6. Don’t underestimate the importance of healing. Living with a sense of unrest within yourself can feel like the norm if you have never felt lasting peace. Comparing yourself to your parents or grandparents (my fellow POC especially) and their ability to persevere and be unaffected by what they have experienced is often the reasoning behind carrying on the tradition of not addressing the need to heal. When you know better, you know that a fractured existence, an existence where you are not wholly yourself or free to be yourself because of shame , guilt , or fear is merely survival. For many of our predecessors, all they could do was survive. There was no freedom to process an abusive marriage or parental relationship, or the effects of racism on the psyche, or even to determine what healthy relationships should look like.
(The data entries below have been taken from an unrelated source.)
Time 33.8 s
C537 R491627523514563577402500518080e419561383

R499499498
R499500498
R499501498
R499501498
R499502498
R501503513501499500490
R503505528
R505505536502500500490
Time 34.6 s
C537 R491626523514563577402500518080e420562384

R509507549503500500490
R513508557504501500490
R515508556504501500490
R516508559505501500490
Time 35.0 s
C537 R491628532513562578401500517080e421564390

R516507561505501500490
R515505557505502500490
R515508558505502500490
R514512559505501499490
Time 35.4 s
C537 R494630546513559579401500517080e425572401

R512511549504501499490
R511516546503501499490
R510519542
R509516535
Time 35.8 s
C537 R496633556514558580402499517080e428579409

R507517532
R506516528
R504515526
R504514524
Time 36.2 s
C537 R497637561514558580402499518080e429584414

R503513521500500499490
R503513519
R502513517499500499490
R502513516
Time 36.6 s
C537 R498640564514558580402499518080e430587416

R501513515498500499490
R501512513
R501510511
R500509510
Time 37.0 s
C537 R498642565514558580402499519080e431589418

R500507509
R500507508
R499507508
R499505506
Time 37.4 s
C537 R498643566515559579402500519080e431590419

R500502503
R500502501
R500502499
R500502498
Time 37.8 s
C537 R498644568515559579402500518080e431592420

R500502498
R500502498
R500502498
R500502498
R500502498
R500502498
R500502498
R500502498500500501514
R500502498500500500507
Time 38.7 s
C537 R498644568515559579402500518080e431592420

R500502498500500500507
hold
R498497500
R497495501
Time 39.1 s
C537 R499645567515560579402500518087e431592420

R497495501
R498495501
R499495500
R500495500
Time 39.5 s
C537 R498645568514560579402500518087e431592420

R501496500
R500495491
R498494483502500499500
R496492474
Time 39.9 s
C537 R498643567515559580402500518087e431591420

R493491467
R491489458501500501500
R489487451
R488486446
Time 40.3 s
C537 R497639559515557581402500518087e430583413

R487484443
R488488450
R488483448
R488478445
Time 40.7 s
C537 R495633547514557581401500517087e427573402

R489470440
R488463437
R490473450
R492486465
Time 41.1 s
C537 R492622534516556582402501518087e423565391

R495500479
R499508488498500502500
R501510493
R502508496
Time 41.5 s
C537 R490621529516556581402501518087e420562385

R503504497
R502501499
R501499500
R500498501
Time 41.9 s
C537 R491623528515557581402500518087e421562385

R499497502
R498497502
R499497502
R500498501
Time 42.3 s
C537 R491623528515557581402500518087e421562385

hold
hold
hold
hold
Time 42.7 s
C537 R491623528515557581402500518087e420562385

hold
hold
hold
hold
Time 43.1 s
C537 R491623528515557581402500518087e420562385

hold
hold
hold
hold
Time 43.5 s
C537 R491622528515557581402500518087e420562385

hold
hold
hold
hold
We reflect on our predecessors as unaffected by all that they encountered, but they weren’t. They were human. There is no way they could not have been. Many of us will never be lucky enough to see them heal their lives or at the very least express how they were affected. We are fortunate in that we are past the point of taking life as it comes, and we have moved into a space that allows us to more freely manifest the existence that we desire. It’s hard to do that when you are so disconnected from yourself due to unresolved pain and trauma that you can’t discern what you want or deserve, let alone who you truly are. You can always package up and try to maintain this impeccable façade that is unaffected by life and sell that package of who you are to the world. Being unhealed doesn’t necessarily affect your ability to achieve and acquire things externally. We have plenty of evidence of that in the world.

The tragedy is that your children and grandchildren will go forth and attempt to mimic your unhealed behaviors as wholeness and chastise themselves for being affected by things that should genuinely affect them. Imagine if you will being a person that is hurt, deeply hurt by another person or some experience and finding a way to heal from it. Not ignore it and pretend to be unbothered, but genuinely process the experience, how it truly affected your outlook on yourself and your life, and determine what that means for you as you go forward. Imagine being deeply disappointed with yourself or someone else and doing the same thing. Imagine experiencing a huge loss that rocks your faith and being able to do the same thing. Whether it’s experiencing infidelity, being raped or molested, or experiencing the death of a close loved one, the ugliest of the ugly can be healed. It’s possible! It’s a choice, but it’s possible. To choose healing is to choose wholeness. HEAL. EMPOWER. THRIVE.